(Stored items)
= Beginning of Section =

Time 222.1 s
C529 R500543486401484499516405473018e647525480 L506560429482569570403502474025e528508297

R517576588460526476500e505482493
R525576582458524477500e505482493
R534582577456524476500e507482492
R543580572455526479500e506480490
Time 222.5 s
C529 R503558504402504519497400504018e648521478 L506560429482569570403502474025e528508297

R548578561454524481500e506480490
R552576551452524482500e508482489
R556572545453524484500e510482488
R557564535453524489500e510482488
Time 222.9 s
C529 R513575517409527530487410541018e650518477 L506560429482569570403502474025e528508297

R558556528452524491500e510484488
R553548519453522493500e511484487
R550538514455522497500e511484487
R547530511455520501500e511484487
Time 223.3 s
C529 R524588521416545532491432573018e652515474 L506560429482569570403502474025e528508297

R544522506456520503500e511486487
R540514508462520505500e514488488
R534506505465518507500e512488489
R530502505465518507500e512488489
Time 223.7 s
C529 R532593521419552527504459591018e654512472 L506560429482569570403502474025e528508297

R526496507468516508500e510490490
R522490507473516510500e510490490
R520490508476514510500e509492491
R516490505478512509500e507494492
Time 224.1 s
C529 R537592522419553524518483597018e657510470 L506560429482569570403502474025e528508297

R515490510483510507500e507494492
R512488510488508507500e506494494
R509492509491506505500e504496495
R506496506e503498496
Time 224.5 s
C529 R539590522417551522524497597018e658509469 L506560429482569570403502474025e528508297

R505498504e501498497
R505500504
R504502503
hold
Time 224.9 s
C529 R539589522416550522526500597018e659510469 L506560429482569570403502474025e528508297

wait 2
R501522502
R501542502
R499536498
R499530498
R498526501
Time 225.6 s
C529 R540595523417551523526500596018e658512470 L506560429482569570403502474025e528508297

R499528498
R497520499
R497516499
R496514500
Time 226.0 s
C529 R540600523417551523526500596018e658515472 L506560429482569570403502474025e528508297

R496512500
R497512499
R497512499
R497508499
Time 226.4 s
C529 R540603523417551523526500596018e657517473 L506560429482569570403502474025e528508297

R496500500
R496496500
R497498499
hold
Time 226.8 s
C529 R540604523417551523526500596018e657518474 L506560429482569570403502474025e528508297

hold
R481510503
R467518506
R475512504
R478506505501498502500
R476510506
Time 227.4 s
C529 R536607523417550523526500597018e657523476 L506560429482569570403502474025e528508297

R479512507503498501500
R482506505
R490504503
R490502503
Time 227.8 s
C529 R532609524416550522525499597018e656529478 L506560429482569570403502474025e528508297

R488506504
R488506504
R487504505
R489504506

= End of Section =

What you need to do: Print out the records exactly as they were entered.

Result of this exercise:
Time 222.1 s
C529 R500543486401484499516405473018e647525480 L506560429482569570403502474025e528508297

R517576588460526476500e505482493
R525576582458524477500e505482493
R534582577456524476500e507482492
R543580572455526479500e506480490
Time 222.5 s
C529 R503558504402504519497400504018e648521478 L506560429482569570403502474025e528508297

R548578561454524481500e506480490
R552576551452524482500e508482489
R556572545453524484500e510482488
R557564535453524489500e510482488
Time 222.9 s
C529 R513575517409527530487410541018e650518477 L506560429482569570403502474025e528508297

R558556528452524491500e510484488
R553548519453522493500e511484487
R550538514455522497500e511484487
R547530511455520501500e511484487
Time 223.3 s
C529 R524588521416545532491432573018e652515474 L506560429482569570403502474025e528508297

R544522506456520503500e511486487
R540514508462520505500e514488488
R534506505465518507500e512488489
R530502505465518507500e512488489
Time 223.7 s
C529 R532593521419552527504459591018e654512472 L506560429482569570403502474025e528508297

R526496507468516508500e510490490
R522490507473516510500e510490490
R520490508476514510500e509492491
R516490505478512509500e507494492
Time 224.1 s
C529 R537592522419553524518483597018e657510470 L506560429482569570403502474025e528508297

R515490510483510507500e507494492
R512488510488508507500e506494494
R509492509491506505500e504496495
R506496506e503498496
Time 224.5 s
C529 R539590522417551522524497597018e658509469 L506560429482569570403502474025e528508297

R505498504e501498497
R505500504
R504502503
hold
Time 224.9 s
C529 R539589522416550522526500597018e659510469 L506560429482569570403502474025e528508297

wait 2
R501522502
R501542502
R499536498
R499530498
R498526501
Time 225.6 s
C529 R540595523417551523526500596018e658512470 L506560429482569570403502474025e528508297

R499528498
R497520499
R497516499
R496514500
Time 226.0 s
C529 R540600523417551523526500596018e658515472 L506560429482569570403502474025e528508297

R496512500
R497512499
R497512499
R497508499
Time 226.4 s
C529 R540603523417551523526500596018e657517473 L506560429482569570403502474025e528508297

R496500500
R496496500
R497498499
hold
Time 226.8 s
C529 R540604523417551523526500596018e657518474 L506560429482569570403502474025e528508297

hold
R481510503
R467518506
R475512504
R478506505501498502500
R476510506
Time 227.4 s
C529 R536607523417550523526500597018e657523476 L506560429482569570403502474025e528508297

R479512507503498501500
R482506505
R490504503
R490502503
Time 227.8 s
C529 R532609524416550522525499597018e656529478 L506560429482569570403502474025e528508297

R488506504
R488506504
R487504505
R489504506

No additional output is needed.